On the Dynamical Behavior of Chaotic Cellular Automata

Abstract The shift (bi-infinite) cellular automaton is a chaotic dynamical system according to all the definitions of deterministic chaos given for discrete time dynamical systems (e.g., those given by Devaney [6] and by Knudsen [10]). The main motivation to this fact is that the temporal evolution of the shift cellular automaton under finite description of the initial state is unpredictable . Even tough rigorously proved according to widely accepted formal definitions of chaos, the chaoticity of the shift cellular automaton remains quite counterintuitive and in some sense unsatisfactory. The space-time patterns generated by a shift cellular automaton do not correspond to those one expects from a chaotic process. In this paper we propose a new definition of strong topological chaos for discrete time dynamical systems which fulfills the informal intuition of chaotic behavior that everyone has in mind. We prove that under this new definition, the bi-infinite shift is no more chaotic.
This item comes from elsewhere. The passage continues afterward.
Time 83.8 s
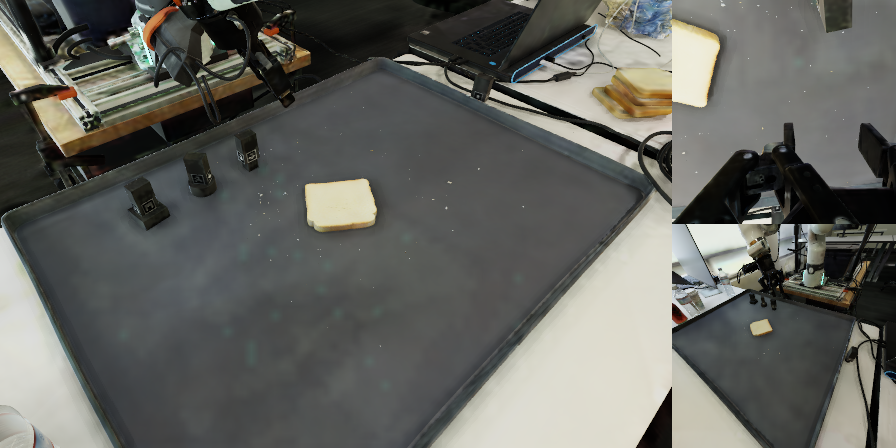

Moreover, we put into relation the new definition of chaos and those given by Devaney and Knudsen. In the second part of this paper we focus our attention on the class of additive cellular automata (those based on additive local rules) and we prove that essential transformations [2] preserve the new definition of chaos given in the first part of this paper and many other aspects of their global qualitative dynamics.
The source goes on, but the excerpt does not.